In Field Notes
The eruption of Ile Lewotolok on the north side of Lembata island.

January 2021 has continued 2020’s intensity for our weaver communities around Indonesia as they deal not only with the economic and health crises of Covid, but have had a 6.2 earthquake on January 15 in Sulawesi.

We have come to see our weavers as family.

While we have not been able to visit our communities since March 2020, our Bali-based field staff are in weekly contact by WhatsApp with most of the weavers and farmers on the ten islands where we work. We are sending our Timorese field staff Willy to the field this week to purchase from some of the weavers. It is not only for business purposes that we connect with the weavers but also because we have come to see them as our extended family over these past fifteen years of working together, and we want to see firsthand how they are doing and what they need.

Textiles from Lembata that we hope to buy more of in 2021.

The eruption on Lembata in November 2020 has since abated and fortunately there is now rain so farmers can go to work planting crops. Overtime, the ash from the eruption will add to soil fertility. Our weavers on the south side of the island did not experience ash fall as a result of that eruption and we hope that we can purchase textiles and baskets from them this year.

Savu weaver Ina Koro standing next to traditional house in Mehara.

On the island of Savu, we have spoken to Obo Dule many times along with other weavers who have told us that the rains have finally started again after an extreme draught from June through December 2020. They tell us that cotton yarn that they need for weaving has increased in price 300% since March 2021. As a result, most women have stopped weaving. This appears to be true on the neighboring island of Raijua as well. We have several lovely textiles both women’s ceremonial skirts and men’s hip cloths from Savu and Raiju.

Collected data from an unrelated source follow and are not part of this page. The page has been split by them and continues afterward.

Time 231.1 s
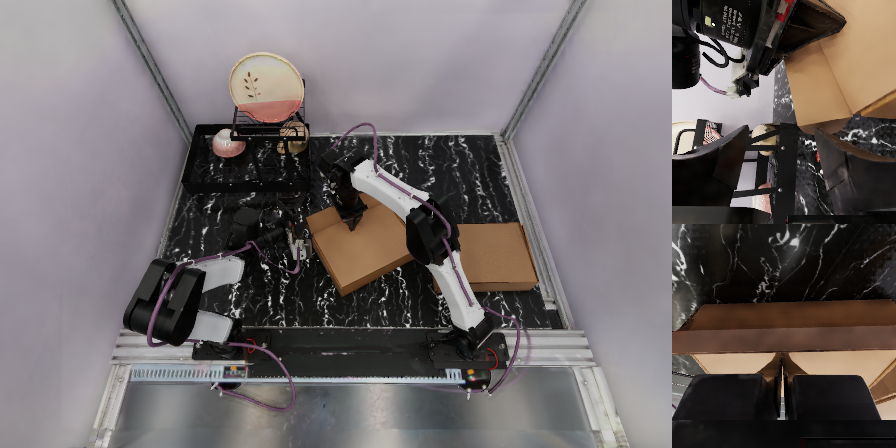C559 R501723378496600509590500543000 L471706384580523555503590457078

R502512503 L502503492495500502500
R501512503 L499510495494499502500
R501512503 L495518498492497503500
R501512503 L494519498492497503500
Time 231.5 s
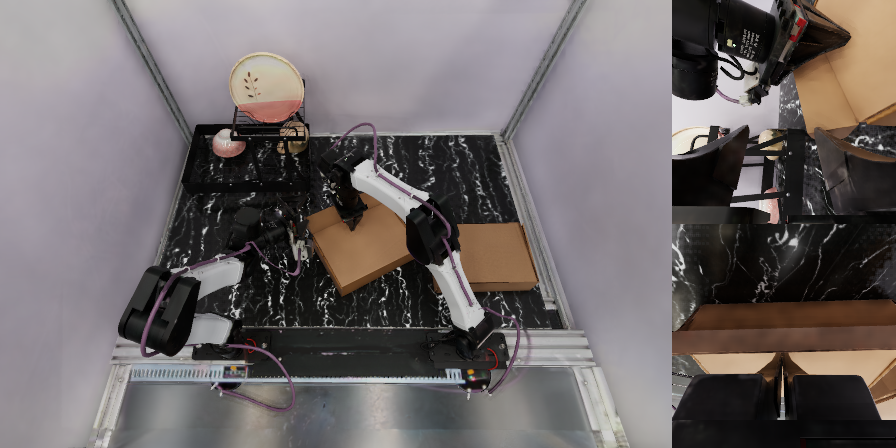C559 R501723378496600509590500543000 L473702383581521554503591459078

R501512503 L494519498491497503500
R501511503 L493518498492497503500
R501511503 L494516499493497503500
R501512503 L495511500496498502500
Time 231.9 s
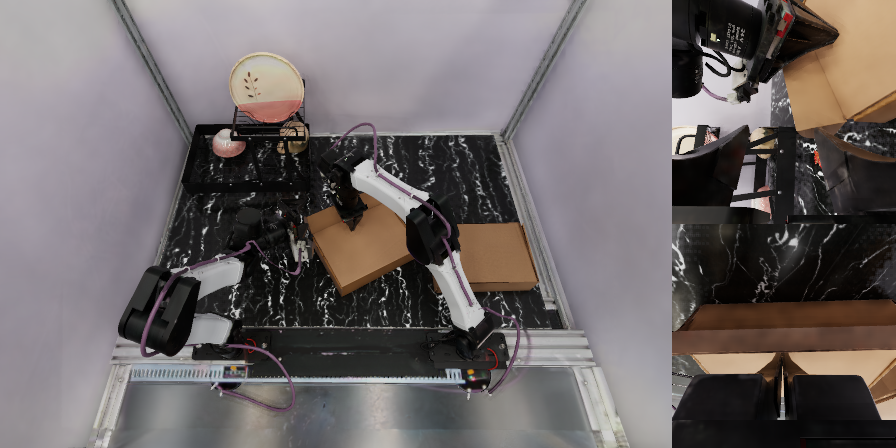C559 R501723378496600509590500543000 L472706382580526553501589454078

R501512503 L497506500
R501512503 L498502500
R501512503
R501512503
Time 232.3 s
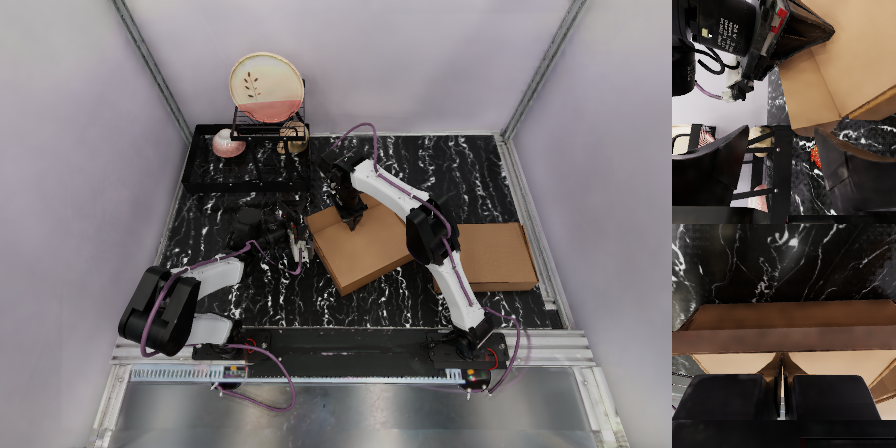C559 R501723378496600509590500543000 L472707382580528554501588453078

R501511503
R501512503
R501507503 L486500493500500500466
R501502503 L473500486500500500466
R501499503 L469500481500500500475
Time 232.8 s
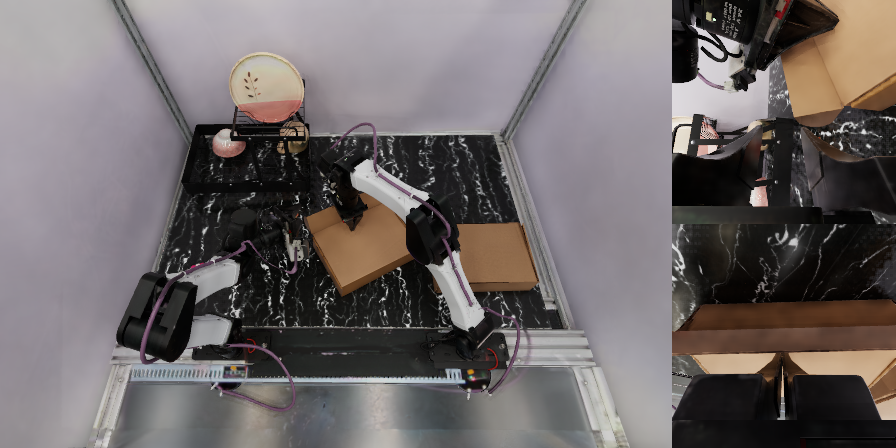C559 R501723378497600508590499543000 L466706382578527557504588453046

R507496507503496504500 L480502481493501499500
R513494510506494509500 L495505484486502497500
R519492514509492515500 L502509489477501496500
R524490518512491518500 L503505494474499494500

The hip cloths are wonderful as a throw on a couch and the smaller textiles make great accents.

Many regions of Timor are locked down, making visits difficult or impossible.

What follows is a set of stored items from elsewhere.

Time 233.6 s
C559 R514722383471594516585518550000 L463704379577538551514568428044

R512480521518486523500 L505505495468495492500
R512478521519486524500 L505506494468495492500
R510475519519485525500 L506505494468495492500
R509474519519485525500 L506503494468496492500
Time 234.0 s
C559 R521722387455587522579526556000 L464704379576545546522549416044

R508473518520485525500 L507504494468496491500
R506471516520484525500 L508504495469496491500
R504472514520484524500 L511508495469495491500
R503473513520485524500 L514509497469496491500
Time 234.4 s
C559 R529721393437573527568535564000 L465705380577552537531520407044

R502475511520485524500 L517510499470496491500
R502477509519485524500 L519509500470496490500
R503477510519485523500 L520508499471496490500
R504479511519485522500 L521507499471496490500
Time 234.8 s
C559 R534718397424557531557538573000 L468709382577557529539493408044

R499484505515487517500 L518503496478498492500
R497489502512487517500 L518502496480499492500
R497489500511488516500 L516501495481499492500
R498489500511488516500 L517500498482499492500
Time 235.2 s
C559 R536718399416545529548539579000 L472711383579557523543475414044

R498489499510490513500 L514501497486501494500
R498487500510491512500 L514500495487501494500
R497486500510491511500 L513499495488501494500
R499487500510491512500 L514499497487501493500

On Timor, Covid numbers have increased and communities remain very afraid. Some regions have totally locked down, only allowing people in with a negative Covid test. With the fear of Covid, there are few domestic tourists who might buy textiles from weaver groups at this time. Here is a link to some wonderful textiles.

The deep indigo work for which Hama Perangu is famous on Sumba.

We were able to contact two of our weavers in Sumba and we have one very large Hinggi from Rindi kingdom available online. The dragons on this textile are wonderful and appear at both the head and foot of the textile. We hope to buy other Sumbanese textiles from another weavers group that focuses on the deep indigo dye work as one of the weavers reports that she has two textiles in process. 

The alum rich powder from dried fallen Symplocos leaves is an essential mordant in the red dye process.

On Flores, we are still trying to contact our communities in three different areas to inquire about their textiles. One of the most important areas is where we buy the Symplocos plant mordant alum source for the red dye. We primarily sell the Symplocos to the weaving communities, but also have domestic and international markets. Threads of Life has purchased more than a ton a year of these dried fallen leaves but it is unclear what we will be able to purchase until we can get back to the forests ourselves. 

Sulawesi weavers with sekomandi and morilotong textiles.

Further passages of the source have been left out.